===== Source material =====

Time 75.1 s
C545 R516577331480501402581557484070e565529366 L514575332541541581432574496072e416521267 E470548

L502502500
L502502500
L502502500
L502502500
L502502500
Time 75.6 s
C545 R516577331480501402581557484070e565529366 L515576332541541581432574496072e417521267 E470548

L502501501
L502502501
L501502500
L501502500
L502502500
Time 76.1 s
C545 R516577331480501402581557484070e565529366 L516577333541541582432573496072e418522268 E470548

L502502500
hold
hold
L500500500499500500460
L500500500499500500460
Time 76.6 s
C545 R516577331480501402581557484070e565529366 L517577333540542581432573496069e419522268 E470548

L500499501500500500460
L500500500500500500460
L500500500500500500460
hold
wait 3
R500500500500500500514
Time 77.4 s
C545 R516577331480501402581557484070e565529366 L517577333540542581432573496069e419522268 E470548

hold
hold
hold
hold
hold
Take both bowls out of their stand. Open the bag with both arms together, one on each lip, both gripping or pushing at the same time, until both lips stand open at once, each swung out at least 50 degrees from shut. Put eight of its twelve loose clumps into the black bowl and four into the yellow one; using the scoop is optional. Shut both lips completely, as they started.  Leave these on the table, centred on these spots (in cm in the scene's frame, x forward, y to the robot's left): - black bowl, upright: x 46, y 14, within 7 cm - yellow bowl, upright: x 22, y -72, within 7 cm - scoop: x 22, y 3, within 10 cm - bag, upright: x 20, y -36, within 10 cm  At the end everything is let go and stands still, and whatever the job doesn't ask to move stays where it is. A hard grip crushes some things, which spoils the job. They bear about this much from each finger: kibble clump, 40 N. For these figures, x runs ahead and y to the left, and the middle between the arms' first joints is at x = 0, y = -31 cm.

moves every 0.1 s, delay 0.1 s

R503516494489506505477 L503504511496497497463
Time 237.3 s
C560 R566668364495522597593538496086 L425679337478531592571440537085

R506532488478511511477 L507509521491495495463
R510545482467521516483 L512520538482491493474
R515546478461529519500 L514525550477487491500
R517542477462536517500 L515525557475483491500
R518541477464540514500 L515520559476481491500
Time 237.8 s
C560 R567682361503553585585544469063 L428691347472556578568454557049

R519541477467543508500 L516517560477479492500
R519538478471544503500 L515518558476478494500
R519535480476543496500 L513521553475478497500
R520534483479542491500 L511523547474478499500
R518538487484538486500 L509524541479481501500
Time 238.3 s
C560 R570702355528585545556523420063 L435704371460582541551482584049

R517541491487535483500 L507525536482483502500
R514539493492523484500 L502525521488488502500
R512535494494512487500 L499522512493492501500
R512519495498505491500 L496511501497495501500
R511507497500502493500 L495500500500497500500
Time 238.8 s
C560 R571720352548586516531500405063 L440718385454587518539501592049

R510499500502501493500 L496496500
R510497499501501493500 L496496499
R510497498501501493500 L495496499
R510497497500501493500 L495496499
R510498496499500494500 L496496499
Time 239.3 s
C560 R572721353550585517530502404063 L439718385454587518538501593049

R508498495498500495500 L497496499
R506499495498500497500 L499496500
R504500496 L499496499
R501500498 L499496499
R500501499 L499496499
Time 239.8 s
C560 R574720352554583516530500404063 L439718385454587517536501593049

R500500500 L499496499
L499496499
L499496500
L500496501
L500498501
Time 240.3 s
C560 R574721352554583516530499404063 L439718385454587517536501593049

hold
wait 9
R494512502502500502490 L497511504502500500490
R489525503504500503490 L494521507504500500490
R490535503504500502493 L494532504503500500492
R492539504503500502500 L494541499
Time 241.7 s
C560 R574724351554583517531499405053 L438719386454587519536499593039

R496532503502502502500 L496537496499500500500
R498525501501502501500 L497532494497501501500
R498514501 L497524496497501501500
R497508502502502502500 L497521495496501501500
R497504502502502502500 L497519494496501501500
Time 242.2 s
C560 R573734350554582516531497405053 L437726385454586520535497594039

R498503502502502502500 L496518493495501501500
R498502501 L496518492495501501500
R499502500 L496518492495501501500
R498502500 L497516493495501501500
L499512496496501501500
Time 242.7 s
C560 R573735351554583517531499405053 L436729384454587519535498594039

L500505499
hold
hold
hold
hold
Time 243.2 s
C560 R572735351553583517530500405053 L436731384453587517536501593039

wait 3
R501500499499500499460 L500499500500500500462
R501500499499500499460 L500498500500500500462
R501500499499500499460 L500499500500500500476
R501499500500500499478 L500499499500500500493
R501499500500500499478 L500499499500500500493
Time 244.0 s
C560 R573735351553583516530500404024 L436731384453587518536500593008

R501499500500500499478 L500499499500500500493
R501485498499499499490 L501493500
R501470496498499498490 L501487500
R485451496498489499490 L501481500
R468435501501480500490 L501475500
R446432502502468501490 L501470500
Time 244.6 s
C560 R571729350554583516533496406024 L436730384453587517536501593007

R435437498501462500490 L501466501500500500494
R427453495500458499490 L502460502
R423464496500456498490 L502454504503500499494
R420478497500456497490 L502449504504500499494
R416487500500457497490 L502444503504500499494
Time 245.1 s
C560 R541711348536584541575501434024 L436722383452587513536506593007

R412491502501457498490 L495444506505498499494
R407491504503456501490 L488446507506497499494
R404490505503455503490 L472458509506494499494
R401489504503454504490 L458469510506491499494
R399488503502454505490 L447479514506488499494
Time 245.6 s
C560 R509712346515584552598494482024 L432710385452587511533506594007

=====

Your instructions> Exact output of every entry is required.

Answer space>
Time 75.1 s
C545 R516577331480501402581557484070e565529366 L514575332541541581432574496072e416521267 E470548

L502502500
L502502500
L502502500
L502502500
L502502500
Time 75.6 s
C545 R516577331480501402581557484070e565529366 L515576332541541581432574496072e417521267 E470548

L502501501
L502502501
L501502500
L501502500
L502502500
Time 76.1 s
C545 R516577331480501402581557484070e565529366 L516577333541541582432573496072e418522268 E470548

L502502500
hold
hold
L500500500499500500460
L500500500499500500460
Time 76.6 s
C545 R516577331480501402581557484070e565529366 L517577333540542581432573496069e419522268 E470548

L500499501500500500460
L500500500500500500460
L500500500500500500460
hold
wait 3
R500500500500500500514
Time 77.4 s
C545 R516577331480501402581557484070e565529366 L517577333540542581432573496069e419522268 E470548

hold
hold
hold
hold
hold
Take both bowls out of their stand. Open the bag with both arms together, one on each lip, both gripping or pushing at the same time, until both lips stand open at once, each swung out at least 50 degrees from shut. Put eight of its twelve loose clumps into the black bowl and four into the yellow one; using the scoop is optional. Shut both lips completely, as they started.  Leave these on the table, centred on these spots (in cm in the scene's frame, x forward, y to the robot's left): - black bowl, upright: x 46, y 14, within 7 cm - yellow bowl, upright: x 22, y -72, within 7 cm - scoop: x 22, y 3, within 10 cm - bag, upright: x 20, y -36, within 10 cm  At the end everything is let go and stands still, and whatever the job doesn't ask to move stays where it is. A hard grip crushes some things, which spoils the job. They bear about this much from each finger: kibble clump, 40 N. For these figures, x runs ahead and y to the left, and the middle between the arms' first joints is at x = 0, y = -31 cm.

moves every 0.1 s, delay 0.1 s

R503516494489506505477 L503504511496497497463
Time 237.3 s
C560 R566668364495522597593538496086 L425679337478531592571440537085

R506532488478511511477 L507509521491495495463
R510545482467521516483 L512520538482491493474
R515546478461529519500 L514525550477487491500
R517542477462536517500 L515525557475483491500
R518541477464540514500 L515520559476481491500
Time 237.8 s
C560 R567682361503553585585544469063 L428691347472556578568454557049

R519541477467543508500 L516517560477479492500
R519538478471544503500 L515518558476478494500
R519535480476543496500 L513521553475478497500
R520534483479542491500 L511523547474478499500
R518538487484538486500 L509524541479481501500
Time 238.3 s
C560 R570702355528585545556523420063 L435704371460582541551482584049

R517541491487535483500 L507525536482483502500
R514539493492523484500 L502525521488488502500
R512535494494512487500 L499522512493492501500
R512519495498505491500 L496511501497495501500
R511507497500502493500 L495500500500497500500
Time 238.8 s
C560 R571720352548586516531500405063 L440718385454587518539501592049

R510499500502501493500 L496496500
R510497499501501493500 L496496499
R510497498501501493500 L495496499
R510497497500501493500 L495496499
R510498496499500494500 L496496499
Time 239.3 s
C560 R572721353550585517530502404063 L439718385454587518538501593049

R508498495498500495500 L497496499
R506499495498500497500 L499496500
R504500496 L499496499
R501500498 L499496499
R500501499 L499496499
Time 239.8 s
C560 R574720352554583516530500404063 L439718385454587517536501593049

R500500500 L499496499
L499496499
L499496500
L500496501
L500498501
Time 240.3 s
C560 R574721352554583516530499404063 L439718385454587517536501593049

hold
wait 9
R494512502502500502490 L497511504502500500490
R489525503504500503490 L494521507504500500490
R490535503504500502493 L494532504503500500492
R492539504503500502500 L494541499
Time 241.7 s
C560 R574724351554583517531499405053 L438719386454587519536499593039

R496532503502502502500 L496537496499500500500
R498525501501502501500 L497532494497501501500
R498514501 L497524496497501501500
R497508502502502502500 L497521495496501501500
R497504502502502502500 L497519494496501501500
Time 242.2 s
C560 R573734350554582516531497405053 L437726385454586520535497594039

R498503502502502502500 L496518493495501501500
R498502501 L496518492495501501500
R499502500 L496518492495501501500
R498502500 L497516493495501501500
L499512496496501501500
Time 242.7 s
C560 R573735351554583517531499405053 L436729384454587519535498594039

L500505499
hold
hold
hold
hold
Time 243.2 s
C560 R572735351553583517530500405053 L436731384453587517536501593039

wait 3
R501500499499500499460 L500499500500500500462
R501500499499500499460 L500498500500500500462
R501500499499500499460 L500499500500500500476
R501499500500500499478 L500499499500500500493
R501499500500500499478 L500499499500500500493
Time 244.0 s
C560 R573735351553583516530500404024 L436731384453587518536500593008

R501499500500500499478 L500499499500500500493
R501485498499499499490 L501493500
R501470496498499498490 L501487500
R485451496498489499490 L501481500
R468435501501480500490 L501475500
R446432502502468501490 L501470500
Time 244.6 s
C560 R571729350554583516533496406024 L436730384453587517536501593007

R435437498501462500490 L501466501500500500494
R427453495500458499490 L502460502
R423464496500456498490 L502454504503500499494
R420478497500456497490 L502449504504500499494
R416487500500457497490 L502444503504500499494
Time 245.1 s
C560 R541711348536584541575501434024 L436722383452587513536506593007

R412491502501457498490 L495444506505498499494
R407491504503456501490 L488446507506497499494
R404490505503455503490 L472458509506494499494
R401489504503454504490 L458469510506491499494
R399488503502454505490 L447479514506488499494
Time 245.6 s
C560 R509712346515584552598494482024 L432710385452587511533506594007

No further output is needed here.